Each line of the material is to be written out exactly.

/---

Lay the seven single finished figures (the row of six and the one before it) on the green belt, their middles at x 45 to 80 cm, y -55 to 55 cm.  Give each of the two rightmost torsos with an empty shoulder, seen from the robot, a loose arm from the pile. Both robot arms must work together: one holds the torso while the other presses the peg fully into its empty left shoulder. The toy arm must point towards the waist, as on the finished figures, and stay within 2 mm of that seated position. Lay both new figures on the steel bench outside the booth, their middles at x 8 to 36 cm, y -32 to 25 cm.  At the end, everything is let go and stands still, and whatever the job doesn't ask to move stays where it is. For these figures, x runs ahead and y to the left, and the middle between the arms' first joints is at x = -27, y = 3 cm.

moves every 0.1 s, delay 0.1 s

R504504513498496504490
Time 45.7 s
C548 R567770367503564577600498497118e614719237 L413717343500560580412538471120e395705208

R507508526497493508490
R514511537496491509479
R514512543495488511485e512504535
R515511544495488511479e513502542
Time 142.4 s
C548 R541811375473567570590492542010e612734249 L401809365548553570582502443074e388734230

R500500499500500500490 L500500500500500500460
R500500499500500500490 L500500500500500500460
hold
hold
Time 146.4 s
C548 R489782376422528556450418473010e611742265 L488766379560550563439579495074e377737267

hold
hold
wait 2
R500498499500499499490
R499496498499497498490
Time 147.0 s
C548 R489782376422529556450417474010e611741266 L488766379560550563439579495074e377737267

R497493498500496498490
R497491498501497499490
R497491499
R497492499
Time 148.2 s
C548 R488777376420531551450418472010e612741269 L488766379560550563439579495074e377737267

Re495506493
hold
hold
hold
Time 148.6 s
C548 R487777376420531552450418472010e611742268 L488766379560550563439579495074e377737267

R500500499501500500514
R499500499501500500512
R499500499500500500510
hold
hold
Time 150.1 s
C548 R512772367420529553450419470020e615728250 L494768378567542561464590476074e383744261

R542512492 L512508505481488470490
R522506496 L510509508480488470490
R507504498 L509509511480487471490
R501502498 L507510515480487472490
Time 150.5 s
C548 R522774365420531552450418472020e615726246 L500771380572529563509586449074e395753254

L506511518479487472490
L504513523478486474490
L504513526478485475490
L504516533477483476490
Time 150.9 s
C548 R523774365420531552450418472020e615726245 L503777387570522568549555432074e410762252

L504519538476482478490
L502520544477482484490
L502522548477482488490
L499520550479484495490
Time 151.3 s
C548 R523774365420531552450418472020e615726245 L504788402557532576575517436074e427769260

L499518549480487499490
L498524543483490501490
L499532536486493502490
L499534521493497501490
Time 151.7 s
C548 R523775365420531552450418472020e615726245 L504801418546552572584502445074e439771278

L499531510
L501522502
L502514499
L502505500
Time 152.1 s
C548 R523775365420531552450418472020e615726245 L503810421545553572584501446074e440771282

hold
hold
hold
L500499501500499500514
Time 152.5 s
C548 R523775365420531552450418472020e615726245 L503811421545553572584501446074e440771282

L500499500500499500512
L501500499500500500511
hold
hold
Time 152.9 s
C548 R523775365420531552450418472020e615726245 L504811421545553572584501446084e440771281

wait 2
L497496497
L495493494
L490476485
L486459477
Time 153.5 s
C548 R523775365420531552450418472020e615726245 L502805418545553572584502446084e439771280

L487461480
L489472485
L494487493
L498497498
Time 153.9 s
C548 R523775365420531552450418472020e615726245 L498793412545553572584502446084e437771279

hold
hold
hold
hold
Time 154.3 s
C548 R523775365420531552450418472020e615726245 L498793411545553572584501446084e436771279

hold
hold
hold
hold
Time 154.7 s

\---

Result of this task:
Lay the seven single finished figures (the row of six and the one before it) on the green belt, their middles at x 45 to 80 cm, y -55 to 55 cm.  Give each of the two rightmost torsos with an empty shoulder, seen from the robot, a loose arm from the pile. Both robot arms must work together: one holds the torso while the other presses the peg fully into its empty left shoulder. The toy arm must point towards the waist, as on the finished figures, and stay within 2 mm of that seated position. Lay both new figures on the steel bench outside the booth, their middles at x 8 to 36 cm, y -32 to 25 cm.  At the end, everything is let go and stands still, and whatever the job doesn't ask to move stays where it is. For these figures, x runs ahead and y to the left, and the middle between the arms' first joints is at x = -27, y = 3 cm.

moves every 0.1 s, delay 0.1 s

R504504513498496504490
Time 45.7 s
C548 R567770367503564577600498497118e614719237 L413717343500560580412538471120e395705208

R507508526497493508490
R514511537496491509479
R514512543495488511485e512504535
R515511544495488511479e513502542
Time 142.4 s
C548 R541811375473567570590492542010e612734249 L401809365548553570582502443074e388734230

R500500499500500500490 L500500500500500500460
R500500499500500500490 L500500500500500500460
hold
hold
Time 146.4 s
C548 R489782376422528556450418473010e611742265 L488766379560550563439579495074e377737267

hold
hold
wait 2
R500498499500499499490
R499496498499497498490
Time 147.0 s
C548 R489782376422529556450417474010e611741266 L488766379560550563439579495074e377737267

R497493498500496498490
R497491498501497499490
R497491499
R497492499
Time 148.2 s
C548 R488777376420531551450418472010e612741269 L488766379560550563439579495074e377737267

Re495506493
hold
hold
hold
Time 148.6 s
C548 R487777376420531552450418472010e611742268 L488766379560550563439579495074e377737267

R500500499501500500514
R499500499501500500512
R499500499500500500510
hold
hold
Time 150.1 s
C548 R512772367420529553450419470020e615728250 L494768378567542561464590476074e383744261

R542512492 L512508505481488470490
R522506496 L510509508480488470490
R507504498 L509509511480487471490
R501502498 L507510515480487472490
Time 150.5 s
C548 R522774365420531552450418472020e615726246 L500771380572529563509586449074e395753254

L506511518479487472490
L504513523478486474490
L504513526478485475490
L504516533477483476490
Time 150.9 s
C548 R523774365420531552450418472020e615726245 L503777387570522568549555432074e410762252

L504519538476482478490
L502520544477482484490
L502522548477482488490
L499520550479484495490
Time 151.3 s
C548 R523774365420531552450418472020e615726245 L504788402557532576575517436074e427769260

L499518549480487499490
L498524543483490501490
L499532536486493502490
L499534521493497501490
Time 151.7 s
C548 R523775365420531552450418472020e615726245 L504801418546552572584502445074e439771278

L499531510
L501522502
L502514499
L502505500
Time 152.1 s
C548 R523775365420531552450418472020e615726245 L503810421545553572584501446074e440771282

hold
hold
hold
L500499501500499500514
Time 152.5 s
C548 R523775365420531552450418472020e615726245 L503811421545553572584501446074e440771282

L500499500500499500512
L501500499500500500511
hold
hold
Time 152.9 s
C548 R523775365420531552450418472020e615726245 L504811421545553572584501446084e440771281

wait 2
L497496497
L495493494
L490476485
L486459477
Time 153.5 s
C548 R523775365420531552450418472020e615726245 L502805418545553572584502446084e439771280

L487461480
L489472485
L494487493
L498497498
Time 153.9 s
C548 R523775365420531552450418472020e615726245 L498793412545553572584502446084e437771279

hold
hold
hold
hold
Time 154.3 s
C548 R523775365420531552450418472020e615726245 L498793411545553572584501446084e436771279

hold
hold
hold
hold
Time 154.7 s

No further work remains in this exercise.